Another major take advantage of electronic remittance advice is that all adjustments are posted. Without this timely information, you data entry personnel may fail to post the “zero dollar payments,” causing an overly inflated A/R. This distortion also makes it more difficult so that you can identify denial patterns with the carriers. You can also take a proactive approach using the remittance advice data and commence a denial database to zero in on problem codes and problem carriers.
Because of HIPAA, nearly all major commercial carriers now provide free access to these electronic processes via their websites. With a simple Internet access, you can register at websites like these and also have real-time usage of patient insurance information that was once available only by telephone. Even the smallest practice should consider registering to verify eligibility, request referral authorizations, submit claims, check status, receive remittance advice, download forms and enhance your provider profile. Registration time and the training curve are minimal.

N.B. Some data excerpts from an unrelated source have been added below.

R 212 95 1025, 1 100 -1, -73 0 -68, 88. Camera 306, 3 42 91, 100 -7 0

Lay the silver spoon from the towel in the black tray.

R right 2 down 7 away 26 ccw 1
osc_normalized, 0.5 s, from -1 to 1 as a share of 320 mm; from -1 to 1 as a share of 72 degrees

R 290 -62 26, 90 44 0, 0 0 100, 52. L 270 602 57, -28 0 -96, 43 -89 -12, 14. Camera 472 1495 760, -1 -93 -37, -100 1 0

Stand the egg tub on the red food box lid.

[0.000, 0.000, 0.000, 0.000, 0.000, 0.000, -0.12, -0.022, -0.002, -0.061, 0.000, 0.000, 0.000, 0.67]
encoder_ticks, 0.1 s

Registering for free access to individual carrier websites could be a significant improvement over paper for the practice. The drawback to this approach that the staff must continually log out and in of multiple websites. A more unified approach is by using a good practice management application that includes full support for electronic data exchange using the carriers. Depending on the kind of software you use, your choices and expenses can vary as to the way you submit claims. Medicare supplies the option to submit claims free of charge directly via dial-up connection.

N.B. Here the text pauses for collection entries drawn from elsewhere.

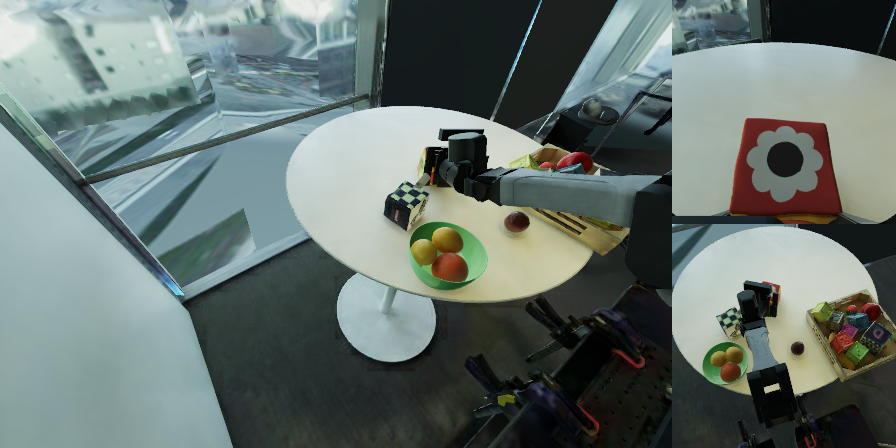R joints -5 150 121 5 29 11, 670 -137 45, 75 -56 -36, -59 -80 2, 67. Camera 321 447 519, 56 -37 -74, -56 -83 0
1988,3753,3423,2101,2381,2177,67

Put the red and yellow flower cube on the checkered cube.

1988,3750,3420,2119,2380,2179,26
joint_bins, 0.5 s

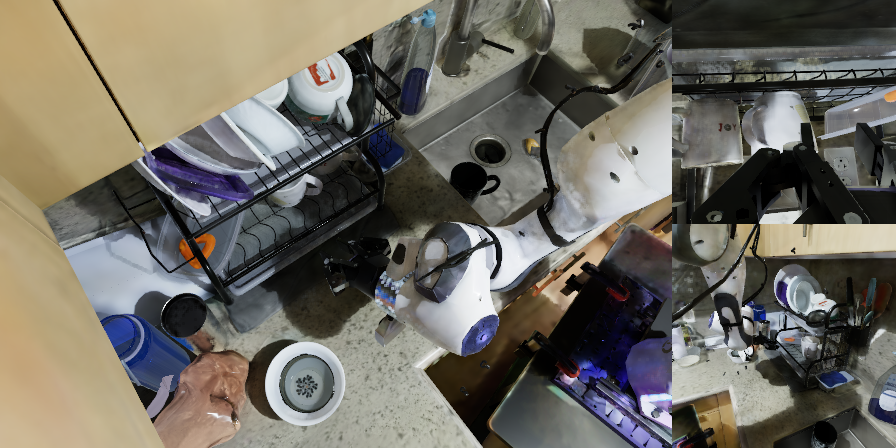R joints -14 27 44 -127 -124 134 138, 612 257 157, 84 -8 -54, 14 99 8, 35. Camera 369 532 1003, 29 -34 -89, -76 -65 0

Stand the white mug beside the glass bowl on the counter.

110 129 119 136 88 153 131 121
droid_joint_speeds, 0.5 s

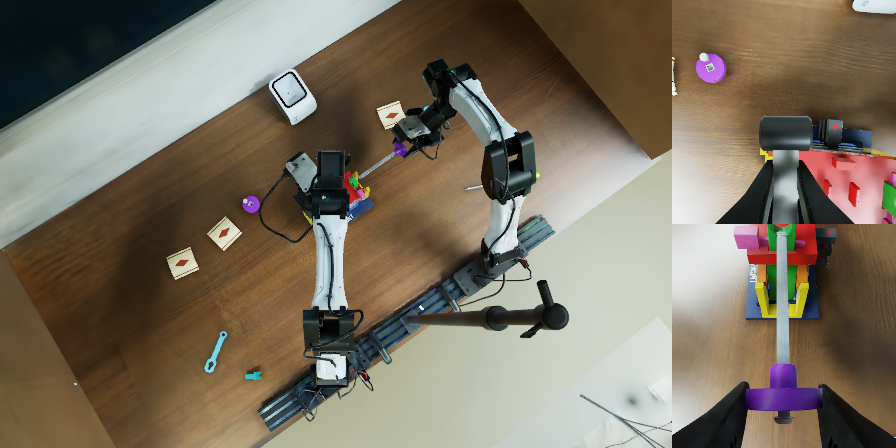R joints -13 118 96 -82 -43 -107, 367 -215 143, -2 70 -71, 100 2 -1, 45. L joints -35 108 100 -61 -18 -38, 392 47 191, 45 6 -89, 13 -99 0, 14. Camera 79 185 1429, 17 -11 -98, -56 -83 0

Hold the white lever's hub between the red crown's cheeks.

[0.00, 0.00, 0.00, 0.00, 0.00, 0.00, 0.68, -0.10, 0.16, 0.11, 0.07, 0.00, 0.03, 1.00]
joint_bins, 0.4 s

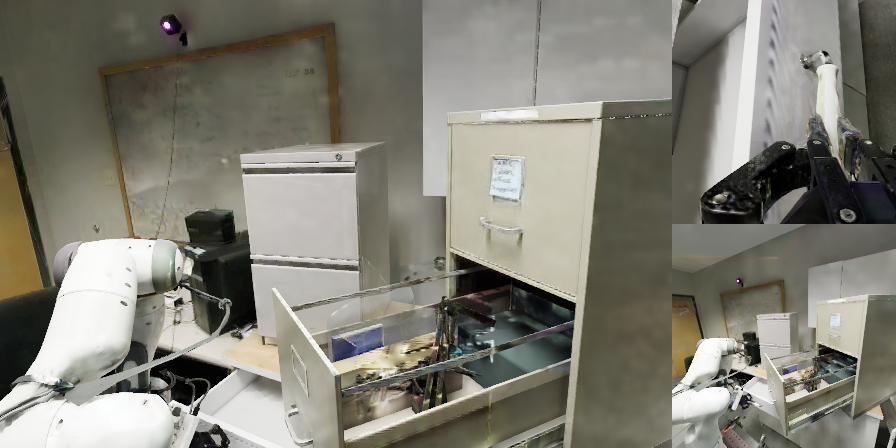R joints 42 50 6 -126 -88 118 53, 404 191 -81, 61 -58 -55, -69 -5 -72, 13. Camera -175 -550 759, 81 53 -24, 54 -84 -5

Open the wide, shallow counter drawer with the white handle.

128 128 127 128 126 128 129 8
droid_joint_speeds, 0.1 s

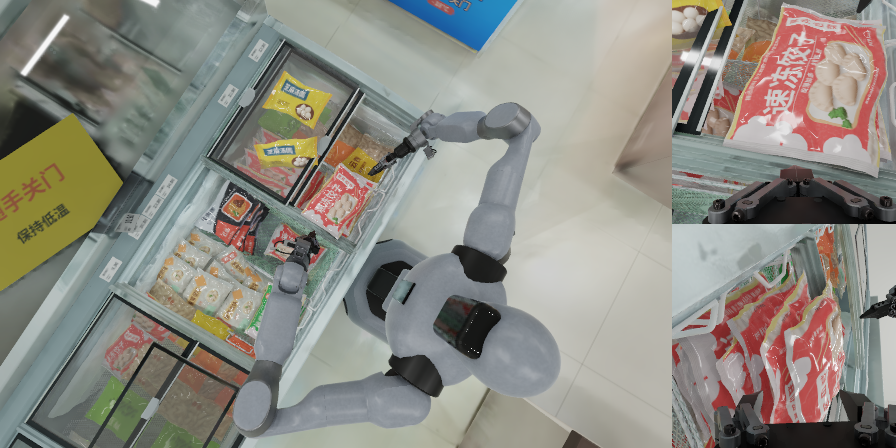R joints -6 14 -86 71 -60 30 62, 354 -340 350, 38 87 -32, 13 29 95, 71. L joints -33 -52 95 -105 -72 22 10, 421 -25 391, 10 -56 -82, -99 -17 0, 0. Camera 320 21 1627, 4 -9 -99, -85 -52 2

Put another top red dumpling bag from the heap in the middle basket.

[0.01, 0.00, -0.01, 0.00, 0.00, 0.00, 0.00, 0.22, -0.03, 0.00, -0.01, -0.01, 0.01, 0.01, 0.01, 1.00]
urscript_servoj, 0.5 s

Alternately, you might have the choice to utilize a clearinghouse that receives your claims for Medicare as well as other carriers and submits them for you personally. Many software vendors dictate the clearinghouse you need to use to submit claims. The price is generally determined on a per-claim basis and will usually be negotiated, with prices starting around twenty-four cents per claim. While using the billing software as well as a clearinghouse is an excellent approach to streamline procedures and maximize collections, it is necessary ejbexv closely monitor the performance of your clearinghouse. Providers should instruct their staff to file claims at least three times each week and verify receipt of these claims by reviewing the many reports offered by the clearinghouses.
These systems automatically review electronic claims before these are sent. They check for missing fields, misused modifiers, mismatched CPT and ICD-9 codes and generate a report of errors and omissions. The best systems will also check your RVU sequencing to ensure maximum reimbursement.

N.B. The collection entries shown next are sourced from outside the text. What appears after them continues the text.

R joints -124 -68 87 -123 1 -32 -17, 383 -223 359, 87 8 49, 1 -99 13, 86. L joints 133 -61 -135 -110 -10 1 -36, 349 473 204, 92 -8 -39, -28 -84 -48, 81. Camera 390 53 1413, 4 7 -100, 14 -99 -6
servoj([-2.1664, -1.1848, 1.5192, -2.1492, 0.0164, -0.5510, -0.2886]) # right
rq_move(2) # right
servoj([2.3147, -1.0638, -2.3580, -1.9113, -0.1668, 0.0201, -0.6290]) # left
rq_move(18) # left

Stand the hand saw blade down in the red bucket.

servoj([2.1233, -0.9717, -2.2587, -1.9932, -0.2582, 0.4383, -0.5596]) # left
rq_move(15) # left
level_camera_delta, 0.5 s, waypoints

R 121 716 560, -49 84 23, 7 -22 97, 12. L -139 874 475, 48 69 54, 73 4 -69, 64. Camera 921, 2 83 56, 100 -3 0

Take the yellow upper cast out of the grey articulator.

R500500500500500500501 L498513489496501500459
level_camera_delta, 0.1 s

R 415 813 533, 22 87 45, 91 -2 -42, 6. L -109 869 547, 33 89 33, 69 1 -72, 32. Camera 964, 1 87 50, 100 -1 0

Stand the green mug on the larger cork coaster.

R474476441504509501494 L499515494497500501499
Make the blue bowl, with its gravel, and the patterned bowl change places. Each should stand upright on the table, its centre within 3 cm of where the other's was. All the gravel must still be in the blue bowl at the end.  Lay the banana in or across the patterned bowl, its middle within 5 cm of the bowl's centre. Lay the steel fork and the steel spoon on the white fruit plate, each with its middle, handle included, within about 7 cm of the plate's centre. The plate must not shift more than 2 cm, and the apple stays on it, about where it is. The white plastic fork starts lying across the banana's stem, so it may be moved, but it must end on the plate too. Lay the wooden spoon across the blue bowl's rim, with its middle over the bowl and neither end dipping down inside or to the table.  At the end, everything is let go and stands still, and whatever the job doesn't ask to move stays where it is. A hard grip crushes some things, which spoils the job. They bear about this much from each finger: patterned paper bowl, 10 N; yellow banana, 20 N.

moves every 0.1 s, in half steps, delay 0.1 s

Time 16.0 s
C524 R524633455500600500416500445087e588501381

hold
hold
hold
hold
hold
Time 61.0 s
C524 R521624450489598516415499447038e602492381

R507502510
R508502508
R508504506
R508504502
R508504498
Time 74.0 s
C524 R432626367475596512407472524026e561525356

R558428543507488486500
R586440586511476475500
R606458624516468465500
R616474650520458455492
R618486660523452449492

This procedure provides the staff time and energy to correct the claim before it is actually submitted, making it much less likely the claim will likely be denied then need to be resubmitted. Remember, the carriers earn money the more time they could hold onto your payments. A great claim scrubber will help even the playing field. All carriers use their particular version of a claim scrubber whenever they receive claims on your part.
With all the mandates from Medicare along with all the other carriers following suit, you simply do not want to never go electronic. All aspects of your own practice can be enhanced using the HIPAA standards of electronic data exchange. As the initial investment in hardware, software and training could cost thousands of dollars, the correct utilisation of the technology virtually guarantees a fast return on your own investment.